Sunday, August 3, 2014

Job - The Foreshadowing Part 10


     Formerly blessed beyond measure, Job's trials drove him to a a despair that caused him to wish he had never existed.  "Job spake, and said, Let the day perish wherein I was born, and the night in which it was said, There is a man child conceived. Let that day be darkness; let not God regard it from above, neither let the light shine upon it" (Job 3:2-4).  

    The Lord Jesus Christ also experienced a heart so ravaged by sorrow that He cried out into the forlorn darkness - "My God, My God, why hast Thou forsaken Me?!" (Matthew 27:46).
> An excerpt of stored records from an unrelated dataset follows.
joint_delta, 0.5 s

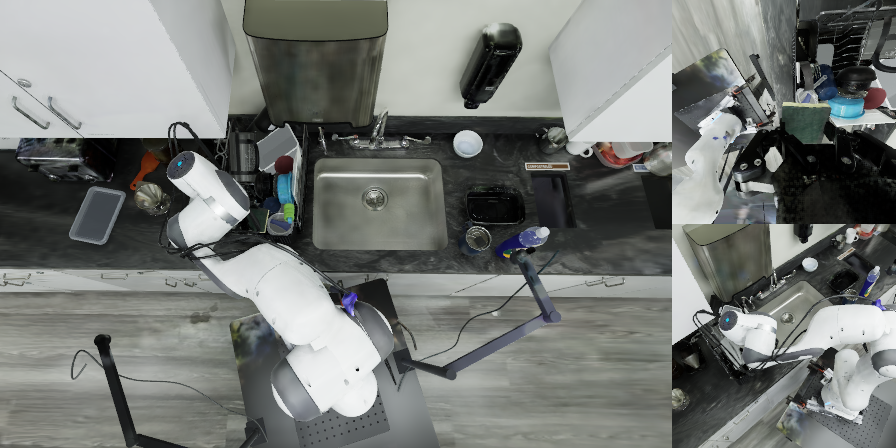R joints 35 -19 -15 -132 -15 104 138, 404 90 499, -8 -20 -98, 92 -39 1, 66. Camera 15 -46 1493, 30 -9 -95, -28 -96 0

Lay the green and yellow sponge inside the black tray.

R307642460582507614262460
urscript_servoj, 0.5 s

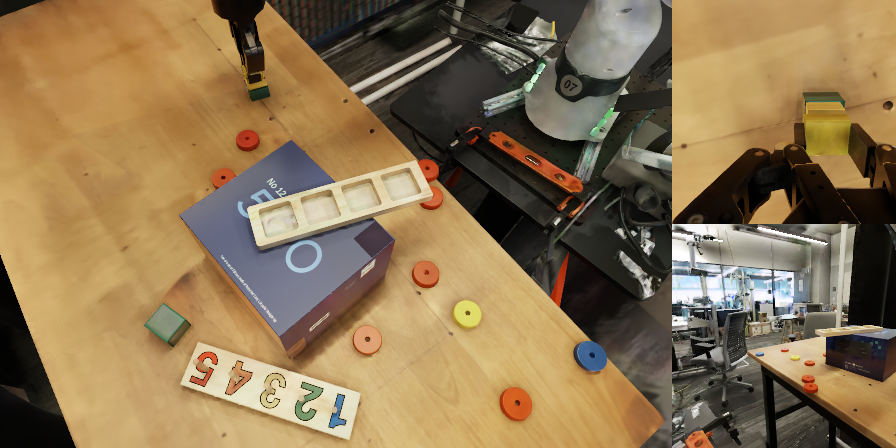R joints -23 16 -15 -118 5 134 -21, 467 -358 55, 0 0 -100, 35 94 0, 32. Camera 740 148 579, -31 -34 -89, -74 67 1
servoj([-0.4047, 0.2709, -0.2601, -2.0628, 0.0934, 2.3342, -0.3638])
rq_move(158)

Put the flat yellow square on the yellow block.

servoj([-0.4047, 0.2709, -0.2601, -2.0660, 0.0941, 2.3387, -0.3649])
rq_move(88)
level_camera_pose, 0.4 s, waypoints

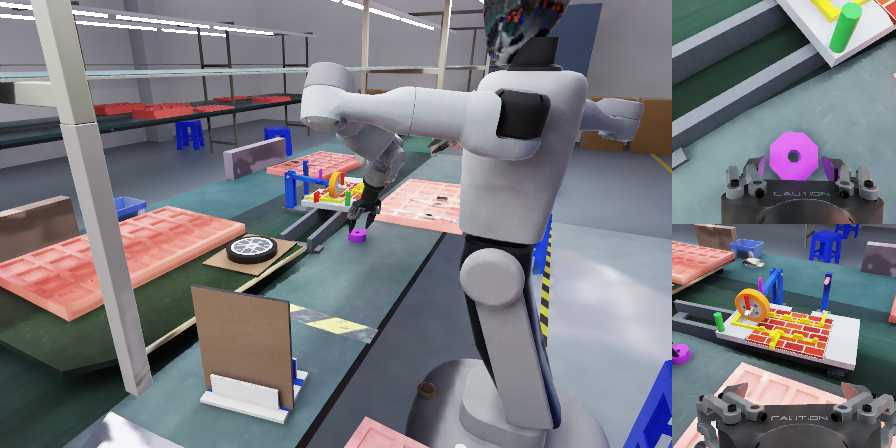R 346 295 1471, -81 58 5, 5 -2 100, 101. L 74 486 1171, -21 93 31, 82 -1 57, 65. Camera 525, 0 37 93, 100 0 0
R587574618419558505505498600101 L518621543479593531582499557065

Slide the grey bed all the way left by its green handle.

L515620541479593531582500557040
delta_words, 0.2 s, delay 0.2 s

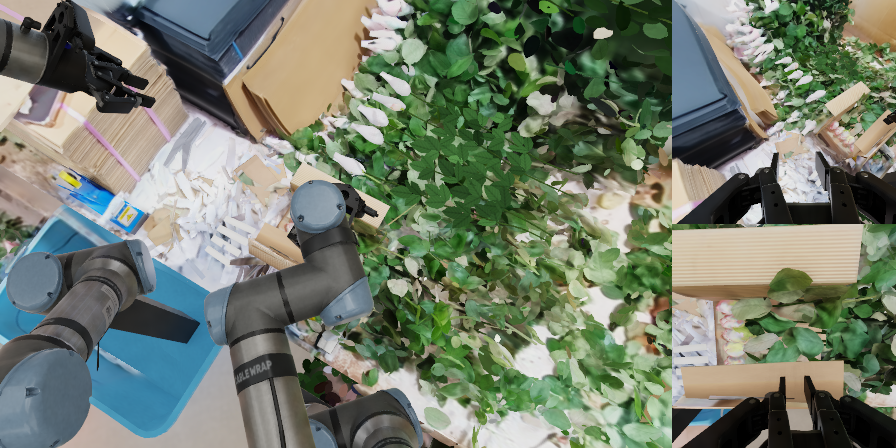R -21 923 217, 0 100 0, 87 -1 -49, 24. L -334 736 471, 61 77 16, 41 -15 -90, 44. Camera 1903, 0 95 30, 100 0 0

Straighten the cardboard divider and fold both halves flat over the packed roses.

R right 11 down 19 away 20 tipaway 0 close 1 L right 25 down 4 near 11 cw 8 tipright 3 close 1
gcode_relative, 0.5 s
     Both men experienced a brokenness of heart that far outweighed their physical agonies.  The primary cause of such grief involved the loss of family.  In Job's case, the children whose spiritual welfare so concerned him apparently suffered the Divine chastening their father had long feared (Job 1:4-5).  He likely believed their deaths to have been the judgment of God, not knowing that God's enemy Satan actually perpetrated the tragedy that took their lives.  "The thing which I greatly feared is come upon me, and that which I was afraid of is come unto me" (Job 3:25).  Recall in the narrative that the only fear Job expresses before his troubles involved the possibility that his sons may have cursed God during their frequent feasting.  Thus, Job likely perceived the heartbreaking loss of his offspring as the judgment of God upon his sons, and as the result of God rejecting the religious sacrifices Job made to defer such Divine wrath.  Again, this was not actually the case, but Job may well have believed it to be.  "The arrows of the Almighty are within me, the poison whereof drinketh up my spirit: the terrors of God do set themselves in array against me" (Job 6:4).  
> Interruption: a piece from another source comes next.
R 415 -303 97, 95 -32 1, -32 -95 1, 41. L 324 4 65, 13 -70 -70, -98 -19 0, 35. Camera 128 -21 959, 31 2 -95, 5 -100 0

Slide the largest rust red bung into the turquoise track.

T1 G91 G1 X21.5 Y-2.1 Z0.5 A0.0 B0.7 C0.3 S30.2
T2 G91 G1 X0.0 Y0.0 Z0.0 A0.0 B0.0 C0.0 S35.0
   The Lord Jesus knew the same loss of family, but on a far greater scale.  Moreover, His suffering on the cross of Calvary actually involved the judgment and wrath of God.  Rather than experiencing His Father's love and the abiding presence of the Holy Spirit, our Savior felt the pain of being "smitten of God," and the agony of abandonment by Those from whom He had eternally known only affection, devotion, and perfect fellowship (Isaiah 53:4).  No heart has ever been so broken because no other being lost the reality and relationship of perfect love.  Indeed, as terrible as were Job's sorrows of loss, they do not compare with the agonies of Calvary and the Christ who died alone there for our sakes.  As the hymn writer beautifully and somberly depicts, "But none of the ransomed ever knew how deep were the waters crossed, nor how dark was the night the Lord passed through e're He found His sheep that was lost" ("The Ninety and Nine," Elizabeth Clephane).

   We grieve with and for Job as we read his narrative.  We also recognize that his losses foreshadow Another who would suffer sorrow on a far greater scale and in a far deeper measure.  We cannot know the depth of such brokenness of heart in our Lord Jesus, but we can believe.  And we can bow in adoration, praise, and thanksgiving in this moment and forevermore for so great a sacrifice by so great a Savior…
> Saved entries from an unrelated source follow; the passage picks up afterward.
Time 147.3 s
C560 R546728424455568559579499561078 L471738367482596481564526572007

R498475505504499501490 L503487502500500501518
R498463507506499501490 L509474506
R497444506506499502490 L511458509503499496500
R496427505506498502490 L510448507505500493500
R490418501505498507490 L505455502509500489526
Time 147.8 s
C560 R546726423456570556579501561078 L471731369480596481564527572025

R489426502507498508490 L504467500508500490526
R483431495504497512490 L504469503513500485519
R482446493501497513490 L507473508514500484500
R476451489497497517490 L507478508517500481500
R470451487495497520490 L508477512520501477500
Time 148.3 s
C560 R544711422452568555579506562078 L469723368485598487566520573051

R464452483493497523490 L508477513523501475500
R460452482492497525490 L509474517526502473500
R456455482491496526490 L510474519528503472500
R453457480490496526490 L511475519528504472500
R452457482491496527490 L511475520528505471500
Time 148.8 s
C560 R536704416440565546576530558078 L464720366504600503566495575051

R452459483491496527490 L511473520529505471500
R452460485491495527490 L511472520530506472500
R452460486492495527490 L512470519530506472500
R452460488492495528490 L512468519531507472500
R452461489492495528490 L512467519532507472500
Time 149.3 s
"Wherefore Jesus also, that He might sanctify the people with His own blood, suffered without the gate... By Him therefore let us offer the sacrifice of praise to God continually, that is, the fruit of our lips giving thanks to His name."
(Hebrews 13:12; 15)

Weekly Memory Verse
    And the Lord direct your hearts into the love of God, and into the patient waiting for Christ.